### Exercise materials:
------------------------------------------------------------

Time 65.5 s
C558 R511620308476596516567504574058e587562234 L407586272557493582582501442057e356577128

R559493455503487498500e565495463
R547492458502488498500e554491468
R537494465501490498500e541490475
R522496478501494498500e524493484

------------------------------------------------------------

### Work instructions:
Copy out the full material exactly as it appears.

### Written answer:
Time 65.5 s
C558 R511620308476596516567504574058e587562234 L407586272557493582582501442057e356577128

R559493455503487498500e565495463
R547492458502488498500e554491468
R537494465501490498500e541490475
R522496478501494498500e524493484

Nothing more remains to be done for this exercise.